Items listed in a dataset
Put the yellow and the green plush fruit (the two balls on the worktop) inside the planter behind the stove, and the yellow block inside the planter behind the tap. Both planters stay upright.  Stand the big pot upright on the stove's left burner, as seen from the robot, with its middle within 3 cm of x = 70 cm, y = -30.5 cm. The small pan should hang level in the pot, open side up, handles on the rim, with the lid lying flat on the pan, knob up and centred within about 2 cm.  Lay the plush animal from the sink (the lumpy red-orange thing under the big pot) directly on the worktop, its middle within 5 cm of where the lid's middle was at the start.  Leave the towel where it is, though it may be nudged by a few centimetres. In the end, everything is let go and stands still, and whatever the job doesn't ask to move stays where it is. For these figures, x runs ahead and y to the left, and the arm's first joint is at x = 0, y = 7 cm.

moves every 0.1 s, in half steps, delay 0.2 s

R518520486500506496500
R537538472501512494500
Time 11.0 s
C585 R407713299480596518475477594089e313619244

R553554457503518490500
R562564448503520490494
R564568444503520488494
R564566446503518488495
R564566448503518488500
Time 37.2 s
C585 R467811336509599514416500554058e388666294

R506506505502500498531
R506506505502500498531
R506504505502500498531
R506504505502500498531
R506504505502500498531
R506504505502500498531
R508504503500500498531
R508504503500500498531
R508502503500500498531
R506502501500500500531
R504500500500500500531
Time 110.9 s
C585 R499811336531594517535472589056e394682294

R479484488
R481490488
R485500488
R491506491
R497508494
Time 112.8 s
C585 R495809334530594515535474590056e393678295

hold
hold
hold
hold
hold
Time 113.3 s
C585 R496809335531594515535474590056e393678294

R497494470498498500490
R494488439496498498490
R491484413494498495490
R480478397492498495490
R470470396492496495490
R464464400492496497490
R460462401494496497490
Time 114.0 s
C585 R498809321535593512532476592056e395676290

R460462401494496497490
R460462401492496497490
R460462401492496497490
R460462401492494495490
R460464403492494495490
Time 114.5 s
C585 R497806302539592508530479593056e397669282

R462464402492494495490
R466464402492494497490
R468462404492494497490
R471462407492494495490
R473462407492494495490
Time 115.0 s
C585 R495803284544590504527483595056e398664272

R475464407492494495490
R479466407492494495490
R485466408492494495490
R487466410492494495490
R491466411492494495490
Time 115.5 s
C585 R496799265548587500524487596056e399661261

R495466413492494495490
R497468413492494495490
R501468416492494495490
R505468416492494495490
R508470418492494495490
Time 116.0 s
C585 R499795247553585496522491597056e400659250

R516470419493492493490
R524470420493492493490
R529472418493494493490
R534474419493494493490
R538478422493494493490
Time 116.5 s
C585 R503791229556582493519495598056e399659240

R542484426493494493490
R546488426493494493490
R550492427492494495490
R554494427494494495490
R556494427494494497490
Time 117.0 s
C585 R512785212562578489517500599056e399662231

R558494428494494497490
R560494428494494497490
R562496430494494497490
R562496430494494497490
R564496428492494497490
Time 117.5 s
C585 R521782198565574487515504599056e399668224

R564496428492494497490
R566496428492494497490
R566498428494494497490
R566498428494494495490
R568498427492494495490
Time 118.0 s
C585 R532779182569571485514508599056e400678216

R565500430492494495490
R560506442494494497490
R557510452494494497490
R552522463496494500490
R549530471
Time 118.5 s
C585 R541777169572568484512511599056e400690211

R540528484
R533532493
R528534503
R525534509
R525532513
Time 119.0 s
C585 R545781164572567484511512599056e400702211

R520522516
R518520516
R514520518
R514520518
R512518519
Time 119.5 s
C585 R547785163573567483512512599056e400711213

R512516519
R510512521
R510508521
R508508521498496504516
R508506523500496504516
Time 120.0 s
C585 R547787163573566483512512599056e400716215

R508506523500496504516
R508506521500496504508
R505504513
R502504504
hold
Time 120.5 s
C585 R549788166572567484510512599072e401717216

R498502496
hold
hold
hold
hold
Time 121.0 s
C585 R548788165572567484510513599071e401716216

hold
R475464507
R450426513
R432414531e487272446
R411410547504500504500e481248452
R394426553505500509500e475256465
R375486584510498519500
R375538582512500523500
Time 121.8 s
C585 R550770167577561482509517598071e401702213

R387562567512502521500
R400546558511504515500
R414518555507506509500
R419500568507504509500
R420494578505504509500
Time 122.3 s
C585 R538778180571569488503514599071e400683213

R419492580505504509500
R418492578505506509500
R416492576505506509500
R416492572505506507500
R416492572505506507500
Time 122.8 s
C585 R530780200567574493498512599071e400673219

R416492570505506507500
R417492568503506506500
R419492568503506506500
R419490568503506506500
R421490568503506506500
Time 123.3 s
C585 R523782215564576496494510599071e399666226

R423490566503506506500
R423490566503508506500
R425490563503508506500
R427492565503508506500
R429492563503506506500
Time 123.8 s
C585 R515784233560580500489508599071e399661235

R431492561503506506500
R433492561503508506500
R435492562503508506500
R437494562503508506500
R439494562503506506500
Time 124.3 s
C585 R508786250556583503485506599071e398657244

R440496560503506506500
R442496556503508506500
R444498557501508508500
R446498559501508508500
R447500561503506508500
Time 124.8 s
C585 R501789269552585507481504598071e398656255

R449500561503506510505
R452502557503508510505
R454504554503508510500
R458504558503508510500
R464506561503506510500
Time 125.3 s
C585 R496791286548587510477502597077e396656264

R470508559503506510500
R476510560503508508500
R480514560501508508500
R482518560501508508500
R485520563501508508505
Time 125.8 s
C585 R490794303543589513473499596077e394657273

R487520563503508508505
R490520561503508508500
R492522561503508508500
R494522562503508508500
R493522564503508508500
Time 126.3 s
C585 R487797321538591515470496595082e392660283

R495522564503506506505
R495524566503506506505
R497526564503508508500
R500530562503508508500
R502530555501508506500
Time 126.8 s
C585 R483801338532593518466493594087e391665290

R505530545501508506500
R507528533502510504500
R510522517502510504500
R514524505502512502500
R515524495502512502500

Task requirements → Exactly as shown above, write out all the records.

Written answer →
Put the yellow and the green plush fruit (the two balls on the worktop) inside the planter behind the stove, and the yellow block inside the planter behind the tap. Both planters stay upright.  Stand the big pot upright on the stove's left burner, as seen from the robot, with its middle within 3 cm of x = 70 cm, y = -30.5 cm. The small pan should hang level in the pot, open side up, handles on the rim, with the lid lying flat on the pan, knob up and centred within about 2 cm.  Lay the plush animal from the sink (the lumpy red-orange thing under the big pot) directly on the worktop, its middle within 5 cm of where the lid's middle was at the start.  Leave the towel where it is, though it may be nudged by a few centimetres. In the end, everything is let go and stands still, and whatever the job doesn't ask to move stays where it is. For these figures, x runs ahead and y to the left, and the arm's first joint is at x = 0, y = 7 cm.

moves every 0.1 s, in half steps, delay 0.2 s

R518520486500506496500
R537538472501512494500
Time 11.0 s
C585 R407713299480596518475477594089e313619244

R553554457503518490500
R562564448503520490494
R564568444503520488494
R564566446503518488495
R564566448503518488500
Time 37.2 s
C585 R467811336509599514416500554058e388666294

R506506505502500498531
R506506505502500498531
R506504505502500498531
R506504505502500498531
R506504505502500498531
R506504505502500498531
R508504503500500498531
R508504503500500498531
R508502503500500498531
R506502501500500500531
R504500500500500500531
Time 110.9 s
C585 R499811336531594517535472589056e394682294

R479484488
R481490488
R485500488
R491506491
R497508494
Time 112.8 s
C585 R495809334530594515535474590056e393678295

hold
hold
hold
hold
hold
Time 113.3 s
C585 R496809335531594515535474590056e393678294

R497494470498498500490
R494488439496498498490
R491484413494498495490
R480478397492498495490
R470470396492496495490
R464464400492496497490
R460462401494496497490
Time 114.0 s
C585 R498809321535593512532476592056e395676290

R460462401494496497490
R460462401492496497490
R460462401492496497490
R460462401492494495490
R460464403492494495490
Time 114.5 s
C585 R497806302539592508530479593056e397669282

R462464402492494495490
R466464402492494497490
R468462404492494497490
R471462407492494495490
R473462407492494495490
Time 115.0 s
C585 R495803284544590504527483595056e398664272

R475464407492494495490
R479466407492494495490
R485466408492494495490
R487466410492494495490
R491466411492494495490
Time 115.5 s
C585 R496799265548587500524487596056e399661261

R495466413492494495490
R497468413492494495490
R501468416492494495490
R505468416492494495490
R508470418492494495490
Time 116.0 s
C585 R499795247553585496522491597056e400659250

R516470419493492493490
R524470420493492493490
R529472418493494493490
R534474419493494493490
R538478422493494493490
Time 116.5 s
C585 R503791229556582493519495598056e399659240

R542484426493494493490
R546488426493494493490
R550492427492494495490
R554494427494494495490
R556494427494494497490
Time 117.0 s
C585 R512785212562578489517500599056e399662231

R558494428494494497490
R560494428494494497490
R562496430494494497490
R562496430494494497490
R564496428492494497490
Time 117.5 s
C585 R521782198565574487515504599056e399668224

R564496428492494497490
R566496428492494497490
R566498428494494497490
R566498428494494495490
R568498427492494495490
Time 118.0 s
C585 R532779182569571485514508599056e400678216

R565500430492494495490
R560506442494494497490
R557510452494494497490
R552522463496494500490
R549530471
Time 118.5 s
C585 R541777169572568484512511599056e400690211

R540528484
R533532493
R528534503
R525534509
R525532513
Time 119.0 s
C585 R545781164572567484511512599056e400702211

R520522516
R518520516
R514520518
R514520518
R512518519
Time 119.5 s
C585 R547785163573567483512512599056e400711213

R512516519
R510512521
R510508521
R508508521498496504516
R508506523500496504516
Time 120.0 s
C585 R547787163573566483512512599056e400716215

R508506523500496504516
R508506521500496504508
R505504513
R502504504
hold
Time 120.5 s
C585 R549788166572567484510512599072e401717216

R498502496
hold
hold
hold
hold
Time 121.0 s
C585 R548788165572567484510513599071e401716216

hold
R475464507
R450426513
R432414531e487272446
R411410547504500504500e481248452
R394426553505500509500e475256465
R375486584510498519500
R375538582512500523500
Time 121.8 s
C585 R550770167577561482509517598071e401702213

R387562567512502521500
R400546558511504515500
R414518555507506509500
R419500568507504509500
R420494578505504509500
Time 122.3 s
C585 R538778180571569488503514599071e400683213

R419492580505504509500
R418492578505506509500
R416492576505506509500
R416492572505506507500
R416492572505506507500
Time 122.8 s
C585 R530780200567574493498512599071e400673219

R416492570505506507500
R417492568503506506500
R419492568503506506500
R419490568503506506500
R421490568503506506500
Time 123.3 s
C585 R523782215564576496494510599071e399666226

R423490566503506506500
R423490566503508506500
R425490563503508506500
R427492565503508506500
R429492563503506506500
Time 123.8 s
C585 R515784233560580500489508599071e399661235

R431492561503506506500
R433492561503508506500
R435492562503508506500
R437494562503508506500
R439494562503506506500
Time 124.3 s
C585 R508786250556583503485506599071e398657244

R440496560503506506500
R442496556503508506500
R444498557501508508500
R446498559501508508500
R447500561503506508500
Time 124.8 s
C585 R501789269552585507481504598071e398656255

R449500561503506510505
R452502557503508510505
R454504554503508510500
R458504558503508510500
R464506561503506510500
Time 125.3 s
C585 R496791286548587510477502597077e396656264

R470508559503506510500
R476510560503508508500
R480514560501508508500
R482518560501508508500
R485520563501508508505
Time 125.8 s
C585 R490794303543589513473499596077e394657273

R487520563503508508505
R490520561503508508500
R492522561503508508500
R494522562503508508500
R493522564503508508500
Time 126.3 s
C585 R487797321538591515470496595082e392660283

R495522564503506506505
R495524566503506506505
R497526564503508508500
R500530562503508508500
R502530555501508506500
Time 126.8 s
C585 R483801338532593518466493594087e391665290

R505530545501508506500
R507528533502510504500
R510522517502510504500
R514524505502512502500
R515524495502512502500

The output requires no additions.